Greater efficiency was precisely what Fading West was after. “We looked at the whole value stream—from the time someone orders a home to the time we deliver it—and asked how we can make it better,” Salazar says.

The answer, in part, was to build its own offsite factory, Fading West Building Systems, which opened in Buena Vista in November. There, Fading West constructs modular units not only for its own developments but also for other developers and general contractors. Fading West aims to manufacture an average of 350 to 450 homes annually and ultimately produce 500 to 600 homes a year at full capacity.

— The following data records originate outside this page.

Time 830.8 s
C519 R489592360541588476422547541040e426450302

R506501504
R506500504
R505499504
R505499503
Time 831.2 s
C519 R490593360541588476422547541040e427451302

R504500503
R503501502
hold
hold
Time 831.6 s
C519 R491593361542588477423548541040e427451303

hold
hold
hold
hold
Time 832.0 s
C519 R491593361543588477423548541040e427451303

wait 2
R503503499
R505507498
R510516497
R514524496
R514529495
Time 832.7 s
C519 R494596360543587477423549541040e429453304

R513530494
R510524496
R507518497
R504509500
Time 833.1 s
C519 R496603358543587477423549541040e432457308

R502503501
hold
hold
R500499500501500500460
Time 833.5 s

The Farm is the debut development of Fading West
Fading West's debut development, The Farm at Buena Vista

HOUSES BUILT LIKE CARS

Like a few other modular builders such as Factory OS and Assembly OSM, Fading West likens what it does to assembling a car, rather than building a conventional stick-frame house. Inspired by the Toyota Production System, Fading West takes a lean manufacturing approach—seeking ways to eliminate waste at every step of the homebuilding process. That includes, for example, reducing the amount of movement required by team members and the amount of wasted materials.

Fading West’s construction costs are 20% lower than a traditionally built home, says Matt Steed, Executive Vice President, Fading West. “But when you factor in speed to completion, that number grows by quite a bit,” Steed says.

Fading West saves time partly through its parallel process: While the factory team assembles the modular home so that it’s 95% complete when it leaves the facility, the onsite team performs much of its work at the same time. That onsite work includes completing the foundations, as well as starting to build any added structures—such as porches, garages, and decks—so that they can be quickly assembled once the modular home is set onto the foundation.

“That cuts down dramatically on the time,” Salazar says of the parallel process. As a result, he adds, “our site has become more of an installation site than a conventional construction site.”

Through such efficiencies, Fading West has reduced the amount of time between setting a home on its foundation and getting a certificate of occupancy—from 110 days to only about 25 days. In total, it takes Fading West about seven weeks from the permits to the occupancy certificates—compared to 6 to 8 months for a traditional build to get from start to finish, Steed says. “We’re looking at saving minutes or even seconds off everything we do.”


The factory where Fading West constructs the modular pieces to be put together in the final home build
Fading West's offsite factory, Fading West Building Systems

Fading West also eschews custom options in favor of a “radically standardized” approach to modular design, Salazar says. “As we look at the market we’re serving—attainable workforce housing—there aren’t many folks who need highly custom homes in that realm.”

So, for example, instead of offering dozens of countertops, Fading West provides just one, high-quality countertop: white quartz. That saves time on managing a lot more, lesser-quality finishes. And it satisfies the customer: “No one in our market complains about nice white quartz countertops,” Salazar says.

The Farm’s first phase, completed this year, comprised almost 100 units with sales prices ranging from $250,000 to $499,000. 

Now Fading West is at work on phase two of The Farm, which will include 51 single family homes. To keep the houses affordable for the local workforce, most of the units will be deed restricted, with sales prices ranging from $289,750 to about $469,750. The rest will be sold at market rate.